BOOK REVIEW: It is one of maritime history’s most abiding mysteries: after twice circumnavigating the globe and brilliantly charting some of its remotest territories, and after being accorded royal recognition and a pensioned retirement, why did explorer Captain James Cook agree to do it all again, and more, under even harsher conditions?
These are among the questions seeking answers in The Wide Wide Sea by New Mexico-based writer Hampton Sides, a New York Times-bestselling author.
In an introductory overview, Sides presents a more balanced assessment of his unique achievements and frailties than the picture of Cook some put forward during the 1769-2019 sesquicentennial commemorations. His “… interest was more inquisitive than acquisitive, more empirical than imperial”, Sides writes.
So, why did James Cook agree to sail once again?
Sides gives full consideration to this question and concludes that Cook, the English patriot, was unable to resist the voyage’s formidable challenges. And he had already found “lubberly” life ashore dull. Also, the financial incentive was tempting. The government had promised a reward of £20,000 – a staggering sum in 1776 – for the commander and crew who discovered a passage from the North Pacific Ocean through to the North Atlantic.
The ostensible motive for a third voyage was to return Mai to his homeland of Raiatea in French Polynesia. He had been brought to England aboard HMS Adventure in 1774 and, as the first Polynesian to visit Britain, had become a celebrity. Mai yearned to return and avenge the invasion of his home island by warriors from Bora Bora.
The most compelling motive for the third voyage, however, was for Cook to seek and chart that passage between the Pacific and the Atlantic Oceans. This would markedly shorten the voyage between the two and bring immeasurable new trade wealth to Britain. Cook’s “secret instructions” told him to discover such a passage.
When the expedition left Plymouth in 1776, Cook was nearly 48, already elderly for a long-haul voyager. On the second voyage he had been unwell. Would he be able to withstand the rigours of the frigid Arctic region?
Cook set forth on his third world voyage in HMS Resolution in July 1776. Things did not begin well. Charles Clerke, commander of the consort vessel, HMS Discovery, was incarcerated in debtors’ prison in London and the two ships were not reunited until November, in Cape Town. There were other problems. Resolution was found to be poorly caulked and leaked badly during the voyage south. Cook was livid at this negligence.
After Cape Town, the two ships plunged deep into the Southern Ocean, calling at barren Kerguelen Island, then Van Diemen’s Land (Tasmania). The account of the English crews’ time at Adventure Bay, particularly their meetings with the Palawa, the indigenous people of the area, is absorbing.
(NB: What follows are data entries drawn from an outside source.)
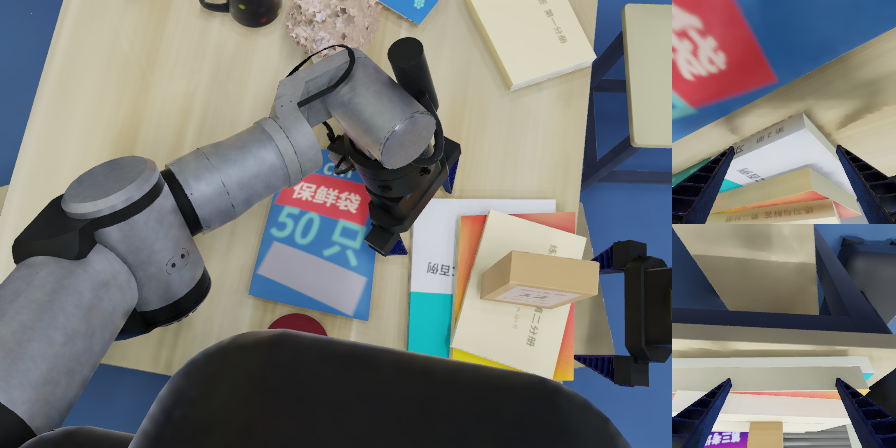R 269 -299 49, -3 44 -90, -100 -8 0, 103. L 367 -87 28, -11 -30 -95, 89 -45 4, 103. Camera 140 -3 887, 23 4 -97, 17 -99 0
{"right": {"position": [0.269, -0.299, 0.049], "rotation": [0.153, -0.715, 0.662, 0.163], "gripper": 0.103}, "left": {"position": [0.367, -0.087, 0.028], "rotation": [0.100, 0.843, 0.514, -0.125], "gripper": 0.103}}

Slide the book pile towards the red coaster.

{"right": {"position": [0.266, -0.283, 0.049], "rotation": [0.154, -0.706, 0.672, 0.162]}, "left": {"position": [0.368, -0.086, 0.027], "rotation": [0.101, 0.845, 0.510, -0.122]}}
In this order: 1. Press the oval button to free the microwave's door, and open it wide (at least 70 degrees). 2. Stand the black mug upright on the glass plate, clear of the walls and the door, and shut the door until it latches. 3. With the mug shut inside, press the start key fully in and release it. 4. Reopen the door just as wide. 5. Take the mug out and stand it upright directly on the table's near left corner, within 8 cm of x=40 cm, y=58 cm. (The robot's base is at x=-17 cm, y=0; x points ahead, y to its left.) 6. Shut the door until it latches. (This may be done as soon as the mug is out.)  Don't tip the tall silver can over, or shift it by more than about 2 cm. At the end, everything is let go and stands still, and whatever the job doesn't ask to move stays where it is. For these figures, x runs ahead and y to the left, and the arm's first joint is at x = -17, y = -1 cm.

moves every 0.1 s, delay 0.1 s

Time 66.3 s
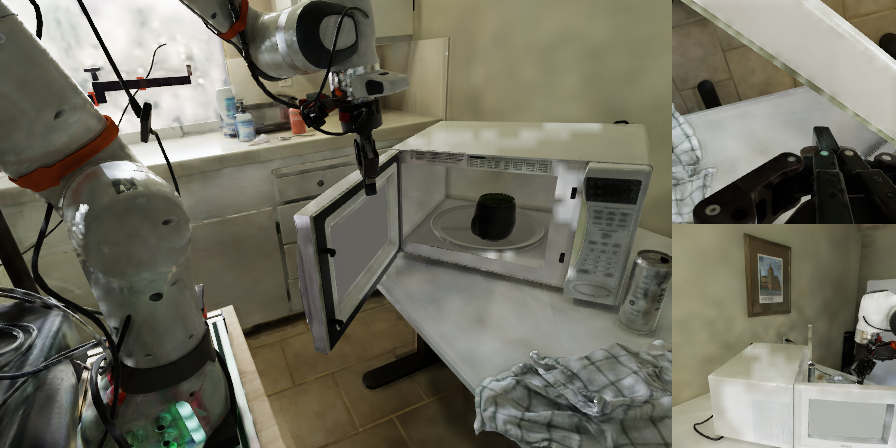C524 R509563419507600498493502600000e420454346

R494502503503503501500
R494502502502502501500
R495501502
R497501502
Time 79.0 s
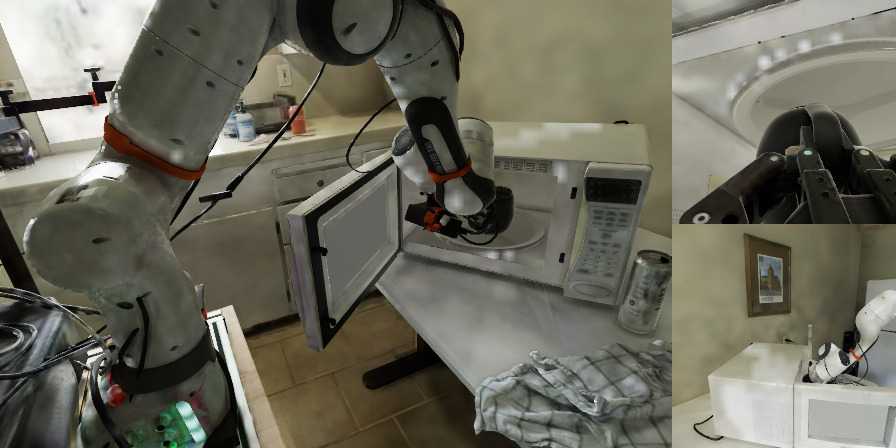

The vessels next provisioned at Ship Cove, in Queen Charlotte Sound. There, Māori and Cook’s crew were astonished that the commander declined to carry out utu for the 1773 massacre of 11 English sailors by a party of Māori, led by a chief, Kahura. This extraordinary episode has been well covered by Anne Salmond in her 2004 book Trial of the Cannibal Dog. Sides stresses that Cook’s mana suffered as a consequence of his inaction.
The islands of Tonga, then Tahiti, were called at before Mai was taken to Huahine and set up with a house built by the ships’ carpenters. But by now Cook’s mental and physical health were showing more signs of deterioration. On Tongatapu, then Moorea, he inflicted harshly disproportionate punishments on the locals, acts that would have been unthinkable during his two earlier voyages.
At last, in January 1778, Cook made his greatest “discovery”, the islands of the volcanic Hawai’ian archipelago, although, as Sides points out, Polynesian people had been living there for many generations. And from Hawai’i to the Northern Pacific, where the expedition’s achievements were considerable. The fretworked northwest coast of America was charted, then Cook became the first person to traverse both the Antarctic Circle (in 1773) and now the Arctic Circle (1778), an unparalleled feat.
Most readers will also be aware that the renowned commander was heading inexorably towards a violent death, on the rocky shore of Hawai’i’s Kealakekua Bay, on February 14, 1779. At first considered by the Hawai’ians to be Lono, a revered visiting god, Cook was subsequently revealed to be only too human.
Sides writes in an authoritative yet lively style. As well as drawing on Cook’s faithful, impassive journals, he enlists the aid of several of the most literate of Cook’s fellow voyagers and adds their comments at crucial junctures. These provide enlivening additions to an already enthralling narrative. Among the insightful commentators are Surgeon’s Mate David Samwell, Marine Corporal John Ledyard and the singularly articulate Lieutenant James King.
Although the facts of Cook’s 1776-1780 voyage are well known and have been already widely documented, they are so dramatic and Earth-changing in their consequences that they are well worth a retelling.
Graeme Lay is the author of several works of fiction and non-fiction based on the life of Captain James Cook.
The Wide Wide Sea: The Final, Fatal Adventure of Captain Cook by Hampton Side (Michael Joseph, $40) is out now.